Welcome!

SDN Journal Authors: Liz McMillan, Elizabeth White, Pat Romanski, Greg Schulz, Jerome McFarland

Related Topics: Containers Expo Blog, Microservices Expo, Microsoft Cloud, Linux Containers, Cloud Security, SDN Journal

Containers Expo Blog: Article

Data Efficiency at Scale

Overcoming limitations in data efficiency features

The initial wave of data efficiency features for primary storage focus on silos of information organized in terms of individual file systems. Deduplication and compression features provided by some vendors are limited by the scalability of those underlying file systems, essentially the file systems have become silos of optimized data. For example, NetApp deduplication can't scale beyond a 100 TB limit, because that's the limit in size of its WAFL file system. But ask anyone who's ever used NetApp deduplication if they've done it on a 100 TB file system, and you're likely to hear "are you crazy?" It's one thing to claim that data efficiency features can scale, quite a different one to actually use them with performance at scale.

Challenges around scalability generally center on two areas: scalability of random IO and memory overhead. Older solutions, like the one from NetApp, face the first challenge while newer flash-based storage systems are struggling with the second. I'll review both here:

The IO Challenge
Primary data-oriented storage devices handle both streaming and random throughput and therefore are sensitive to latency effects. Data efficiency requirements for primary storage must have fast hashing techniques to reduce the impact of latency. Fast hashes are non-cryptographic in nature and so require data comparison when used to do deduplication. It works like this:

  1. When a new chunk of data is read in it is first given a name using the hash algorithm.
  2. The system then checks a deduplication index to see if a chunk with that name has been seen before (note that this can consume disk IO and tremendous amounts of memory if done wrong).
  3. If the name has been seen we need to take extra steps. Because fast hashes are non-cryptographic, it is possible to have a name match while the data content differs. This is known in computer science as a hash-collision. To account for this, the existing copy of the chunk must be read in and compared bit-by-bit to the new. If they match, only a reference to the chunk is created. If not, then the new chunk must be written.

Essentially, this form of deduplication means trading a write of a duplicate chunk for a read. Depending on the design of the underlying block virtualization layer, duplicate chunks may be widely dispersed throughout the system. In that case, the bigger the system gets, the more expensive reads get - so processing of duplicate data becomes slower and slower as the storage system fills - this is why you won't find many 100 TB NetApp file systems with deduplication turned on.
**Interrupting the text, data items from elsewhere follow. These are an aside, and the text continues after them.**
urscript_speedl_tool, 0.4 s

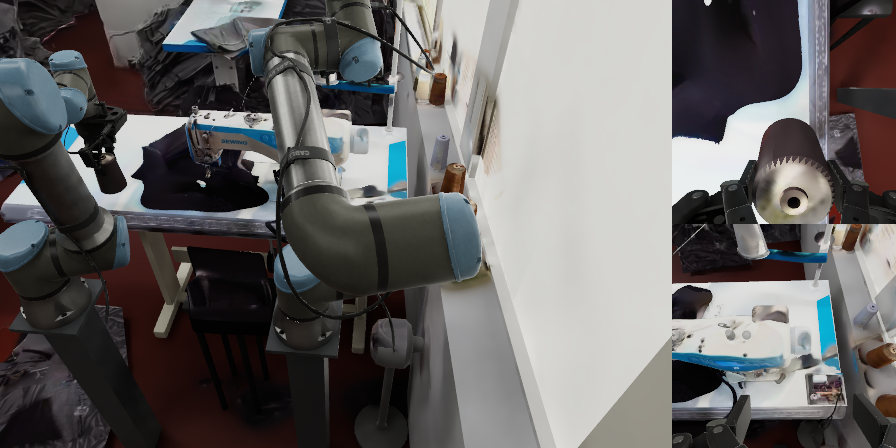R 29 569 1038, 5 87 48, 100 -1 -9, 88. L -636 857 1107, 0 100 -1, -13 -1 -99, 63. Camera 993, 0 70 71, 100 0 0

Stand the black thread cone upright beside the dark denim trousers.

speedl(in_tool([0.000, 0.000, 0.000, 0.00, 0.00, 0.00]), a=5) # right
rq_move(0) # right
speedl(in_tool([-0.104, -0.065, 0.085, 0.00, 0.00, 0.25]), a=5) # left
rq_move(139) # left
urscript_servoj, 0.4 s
Certainly not for primary storage applications, the system would be flooded with random read requests and NetApp's deduplication process can end up taking months, years or even never complete.
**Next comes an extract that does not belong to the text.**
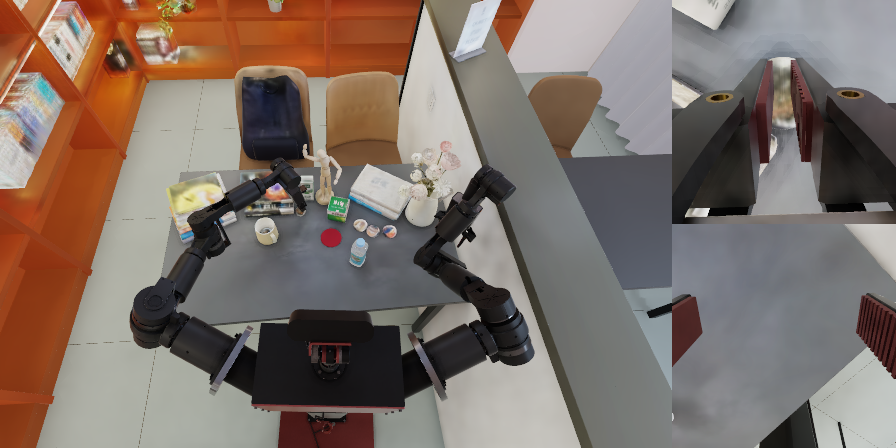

A number of techniques have been used to reduce the impact of IO in other products. For example, the Hitachi NAS (HNAS) and Hitachi Unified Storage (HUS) solutions from HDS make use of hardware-acceleration to generate cryptographically secure hashes that do not require a data compare at all - this allows for linear scaling of deduplication performance on volumes up to 256 TB in size. Data is also written out before it is deduplicated to avoid introducing any latency through the hash computation process itself.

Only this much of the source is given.